Question

A You have a sample of helium gas at \(-33^{\circ} \mathrm{C},\) and you want to increase the rms speed of helium atoms by \(10.0 \% .\) To what temperature should the gas be heated to accomplish this?

Short answer

Heat the gas to approximately 17.43°C.

Step-by-step solution

Finding initial RMS speed

The root mean square (RMS) speed of gas molecules is given by the formula: \[ v_{rms} = \sqrt{\frac{3kT}{m}} \]where \(k\) is Boltzmann's constant, \(T\) is the temperature in Kelvin, and \(m\) is the mass of a gas molecule. First, we need to convert the initial temperature from Celsius to Kelvin: \( T_{initial} = -33 + 273.15 = 240.15 \, K \).

Calculate desired RMS speed

We want the final RMS speed to be 10% more than the initial RMS speed. If \( v_{initial} \) is the initial RMS speed, the final RMS speed \( v_{final} \) is:\[ v_{final} = 1.10 \times v_{initial} \]

Derive the relation between temperatures

Using the proportionality of RMS speed and the square root of temperature, we have:\[ \frac{v_{final}}{v_{initial}} = \sqrt{\frac{T_{final}}{T_{initial}}} \]Squaring both sides gives:\[ \left( \frac{v_{final}}{v_{initial}} \right)^2 = \frac{T_{final}}{T_{initial}} \]Substitute \( v_{final} = 1.10 \times v_{initial} \):\[ (1.10)^2 = \frac{T_{final}}{240.15} \]

Solve for final temperature

Now solve for \( T_{final} \):\[ 1.21 = \frac{T_{final}}{240.15} \]Thus:\[ T_{final} = 1.21 \times 240.15 \approx 290.58 \, K \].Finally, convert \( T_{final} \) back to Celsius: \( T_{final} = 290.58 - 273.15 = 17.43^{\circ}C \).

Key concepts

Boltzmann's constant

Boltzmann's constant, denoted as \( k \), is a fundamental constant which plays a crucial role in the field of statistical mechanics. Its value is approximately \( 1.38 \times 10^{-23} \) J/K. Boltzmann's constant links the microscopic scale of atoms and molecules to macroscopic physical quantities like temperature and energy.

In the context of the exercise, Boltzmann's constant appears in the formula for calculating the root mean square (RMS) speed of gas molecules: \[ v_{rms} = \sqrt{\frac{3kT}{m}} \]Here, \( k \) acts as a bridge connecting the temperature \( T \) to the kinetic energy of the gas particles. It explains how an increase in temperature leads to an increase in the particle speed.

This constant is key in understanding the energy distribution among particles within a gas, and how changes in temperature affect their motion.

Temperature conversion

Temperature conversion is a fundamental skill in solving problems that involve gases, as temperature directly affects the speed and kinetic energy of gas particles.

In the exercise, the temperature of the helium gas is initially given in Celsius, but needs to be converted to Kelvin to work with equations in thermodynamics. The conversion is simple: you add 273.15 to the Celsius temperature to get Kelvin:

• For the initial temperature: \(-33^{\circ}C + 273.15 = 240.15 \, K\)
• For the final temperature, after calculation: \(290.58 \, K - 273.15 = 17.43^{\circ}C\)

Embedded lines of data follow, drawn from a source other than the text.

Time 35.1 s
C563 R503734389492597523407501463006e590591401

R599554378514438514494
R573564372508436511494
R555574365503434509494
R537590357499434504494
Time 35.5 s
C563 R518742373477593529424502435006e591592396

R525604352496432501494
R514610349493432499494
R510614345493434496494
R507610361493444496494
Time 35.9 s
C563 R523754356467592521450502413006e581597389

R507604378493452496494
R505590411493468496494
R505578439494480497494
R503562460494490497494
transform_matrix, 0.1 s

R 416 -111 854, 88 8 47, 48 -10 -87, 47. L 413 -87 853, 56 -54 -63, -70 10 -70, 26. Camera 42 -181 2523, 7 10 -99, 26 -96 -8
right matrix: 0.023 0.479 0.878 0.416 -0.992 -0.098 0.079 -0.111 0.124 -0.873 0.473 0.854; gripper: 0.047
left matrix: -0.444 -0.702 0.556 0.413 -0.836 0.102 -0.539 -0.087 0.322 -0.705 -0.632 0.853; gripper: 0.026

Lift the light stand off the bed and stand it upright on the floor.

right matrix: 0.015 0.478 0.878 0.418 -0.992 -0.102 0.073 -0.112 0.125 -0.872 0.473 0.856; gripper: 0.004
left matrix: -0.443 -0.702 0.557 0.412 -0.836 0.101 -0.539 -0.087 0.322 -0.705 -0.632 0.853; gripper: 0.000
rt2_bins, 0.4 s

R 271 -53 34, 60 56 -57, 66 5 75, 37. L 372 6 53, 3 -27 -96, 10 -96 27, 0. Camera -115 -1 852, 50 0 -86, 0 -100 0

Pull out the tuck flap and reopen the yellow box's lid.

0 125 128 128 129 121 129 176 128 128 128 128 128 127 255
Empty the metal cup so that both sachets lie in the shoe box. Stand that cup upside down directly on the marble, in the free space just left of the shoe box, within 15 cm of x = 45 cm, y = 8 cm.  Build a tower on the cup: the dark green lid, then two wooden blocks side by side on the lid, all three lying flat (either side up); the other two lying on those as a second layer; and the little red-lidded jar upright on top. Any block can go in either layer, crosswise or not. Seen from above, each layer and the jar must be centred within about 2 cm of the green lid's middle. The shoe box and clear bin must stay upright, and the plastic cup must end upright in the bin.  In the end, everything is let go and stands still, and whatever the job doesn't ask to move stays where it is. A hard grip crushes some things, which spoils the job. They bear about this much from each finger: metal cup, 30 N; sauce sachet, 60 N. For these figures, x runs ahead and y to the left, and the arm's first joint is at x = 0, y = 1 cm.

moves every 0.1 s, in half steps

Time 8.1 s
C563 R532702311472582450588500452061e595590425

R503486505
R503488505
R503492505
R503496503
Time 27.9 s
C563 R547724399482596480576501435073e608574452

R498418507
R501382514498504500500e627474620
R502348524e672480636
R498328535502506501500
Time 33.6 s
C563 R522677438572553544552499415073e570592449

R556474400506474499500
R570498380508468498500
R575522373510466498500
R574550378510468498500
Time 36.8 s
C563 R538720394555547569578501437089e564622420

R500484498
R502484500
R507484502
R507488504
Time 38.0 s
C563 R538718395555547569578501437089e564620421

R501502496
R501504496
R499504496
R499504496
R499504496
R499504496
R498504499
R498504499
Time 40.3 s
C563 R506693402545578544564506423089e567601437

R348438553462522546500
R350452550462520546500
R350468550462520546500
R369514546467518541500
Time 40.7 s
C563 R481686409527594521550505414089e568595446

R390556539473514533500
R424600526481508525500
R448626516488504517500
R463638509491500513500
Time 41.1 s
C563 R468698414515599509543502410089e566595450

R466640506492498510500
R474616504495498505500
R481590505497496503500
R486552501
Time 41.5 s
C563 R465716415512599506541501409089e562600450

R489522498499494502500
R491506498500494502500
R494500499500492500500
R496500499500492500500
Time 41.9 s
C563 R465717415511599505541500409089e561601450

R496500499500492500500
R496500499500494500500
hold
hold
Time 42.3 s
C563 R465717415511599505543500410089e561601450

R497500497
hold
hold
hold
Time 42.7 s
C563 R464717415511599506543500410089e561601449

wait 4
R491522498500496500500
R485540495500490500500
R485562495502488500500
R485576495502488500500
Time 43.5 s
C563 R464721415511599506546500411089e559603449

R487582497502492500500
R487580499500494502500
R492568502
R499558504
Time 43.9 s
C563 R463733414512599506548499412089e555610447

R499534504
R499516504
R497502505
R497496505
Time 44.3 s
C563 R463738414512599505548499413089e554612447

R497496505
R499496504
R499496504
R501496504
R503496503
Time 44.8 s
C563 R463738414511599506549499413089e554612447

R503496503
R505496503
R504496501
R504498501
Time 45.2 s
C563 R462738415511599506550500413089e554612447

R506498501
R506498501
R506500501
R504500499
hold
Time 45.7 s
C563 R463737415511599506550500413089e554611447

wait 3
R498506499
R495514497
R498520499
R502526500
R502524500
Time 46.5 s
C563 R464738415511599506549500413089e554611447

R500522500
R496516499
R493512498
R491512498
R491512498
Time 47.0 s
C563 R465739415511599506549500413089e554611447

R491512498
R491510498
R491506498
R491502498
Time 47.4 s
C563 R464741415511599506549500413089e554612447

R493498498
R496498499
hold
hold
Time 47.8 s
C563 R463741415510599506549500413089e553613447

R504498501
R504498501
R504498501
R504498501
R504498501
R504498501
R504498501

Kelvin is used in scientific formulas because it is an absolute scale, starting from absolute zero, the point where all molecular motion stops. This makes it a universal and practical scale for scientific calculations.

Kinetic theory of gases

The kinetic theory of gases is a model that helps explain the behaviors and properties of gases by assuming that gases are made up of a large number of small particles (atoms or molecules) in constant motion. This theory provides a comprehensive framework for understanding how gas particles interact with each other and their environment.

Some key postulates include:

• Gas particles are in constant, random motion.
• The volume of individual gas particles is negligible compared to the volume of the container.
• There are no forces between the particles except during collisions.
• Collisions between gas particles and with the walls of the container are perfectly elastic, meaning there is no loss of kinetic energy during collisions.

In the problem, this theory explains why the rms speed of gas particles is linked to temperature. As the temperature of a gas increases, so does the average kinetic energy of its particles, which in turn increases their speed. This relationship is mathematically embedded in the formula \( v_{rms} = \sqrt{\frac{3kT}{m}} \), underscoring the theory's assumption that temperature is a measure of the average kinetic energy of the gas particles.

Understanding this theory is fundamental for predicting and explaining gas behavior in various conditions, such as changes in temperature or pressure.